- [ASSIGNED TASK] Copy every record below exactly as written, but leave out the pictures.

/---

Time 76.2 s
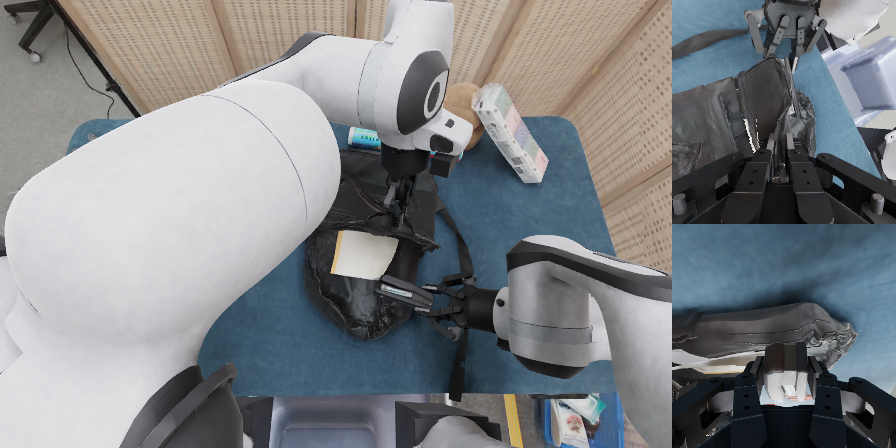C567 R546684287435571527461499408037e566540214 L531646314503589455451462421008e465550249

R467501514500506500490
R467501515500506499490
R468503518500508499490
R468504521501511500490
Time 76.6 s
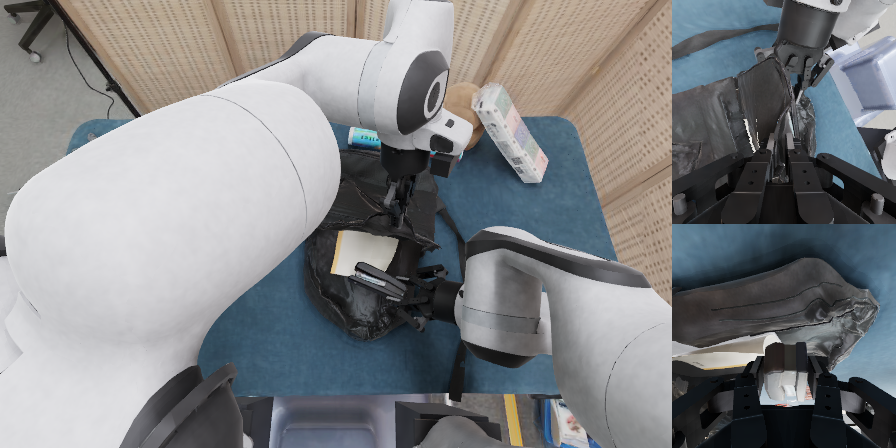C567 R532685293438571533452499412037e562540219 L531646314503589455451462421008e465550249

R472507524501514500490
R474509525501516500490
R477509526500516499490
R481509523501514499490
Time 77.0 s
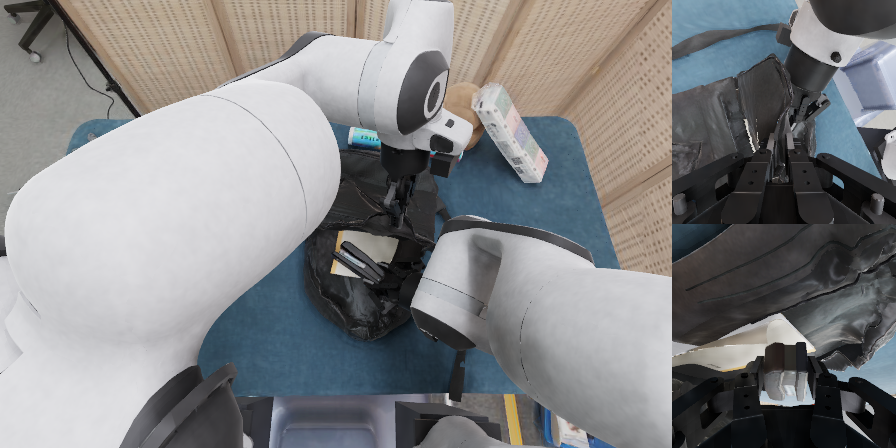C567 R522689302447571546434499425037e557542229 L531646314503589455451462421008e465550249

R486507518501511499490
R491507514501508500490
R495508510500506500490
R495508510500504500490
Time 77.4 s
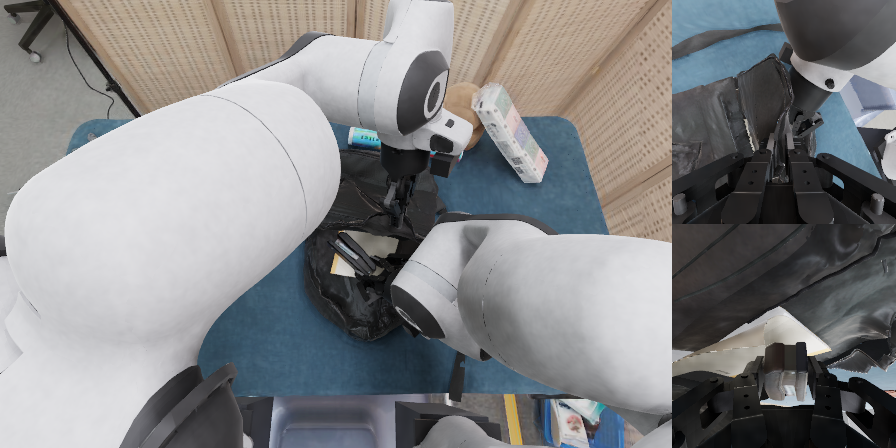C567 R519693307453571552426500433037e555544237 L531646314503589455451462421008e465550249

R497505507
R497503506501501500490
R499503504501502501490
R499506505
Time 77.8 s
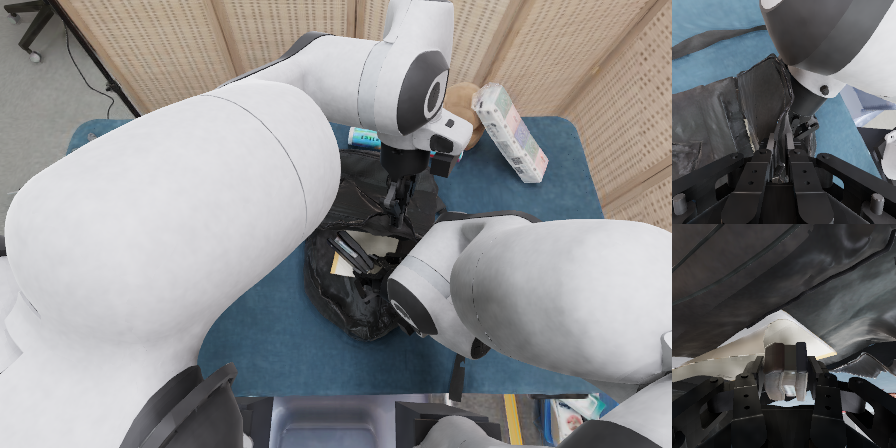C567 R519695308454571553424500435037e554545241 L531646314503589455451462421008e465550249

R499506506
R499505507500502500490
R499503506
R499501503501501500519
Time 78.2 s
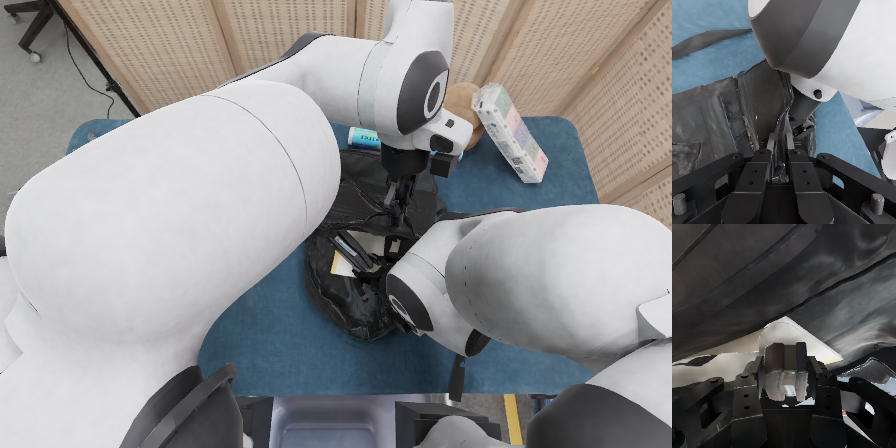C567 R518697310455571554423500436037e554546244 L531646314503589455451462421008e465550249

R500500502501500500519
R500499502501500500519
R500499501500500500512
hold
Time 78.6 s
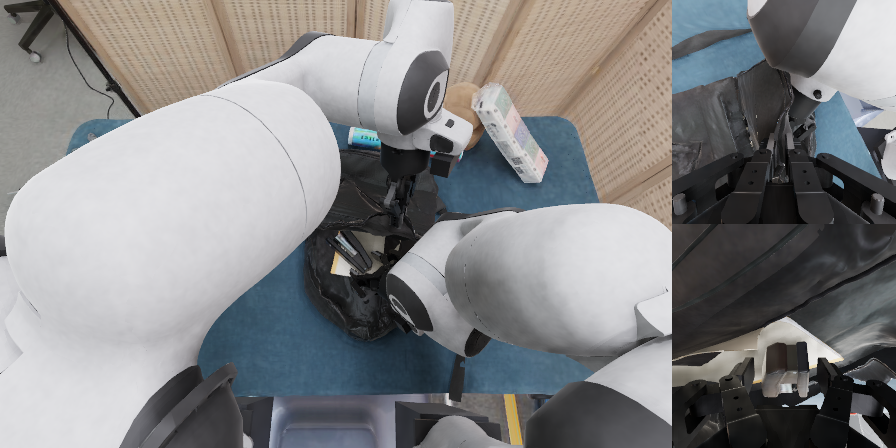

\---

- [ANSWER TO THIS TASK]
Time 76.2 s
C567 R546684287435571527461499408037e566540214 L531646314503589455451462421008e465550249

R467501514500506500490
R467501515500506499490
R468503518500508499490
R468504521501511500490
Time 76.6 s
C567 R532685293438571533452499412037e562540219 L531646314503589455451462421008e465550249

R472507524501514500490
R474509525501516500490
R477509526500516499490
R481509523501514499490
Time 77.0 s
C567 R522689302447571546434499425037e557542229 L531646314503589455451462421008e465550249

R486507518501511499490
R491507514501508500490
R495508510500506500490
R495508510500504500490
Time 77.4 s
C567 R519693307453571552426500433037e555544237 L531646314503589455451462421008e465550249

R497505507
R497503506501501500490
R499503504501502501490
R499506505
Time 77.8 s
C567 R519695308454571553424500435037e554545241 L531646314503589455451462421008e465550249

R499506506
R499505507500502500490
R499503506
R499501503501501500519
Time 78.2 s
C567 R518697310455571554423500436037e554546244 L531646314503589455451462421008e465550249

R500500502501500500519
R500499502501500500519
R500499501500500500512
hold
Time 78.6 s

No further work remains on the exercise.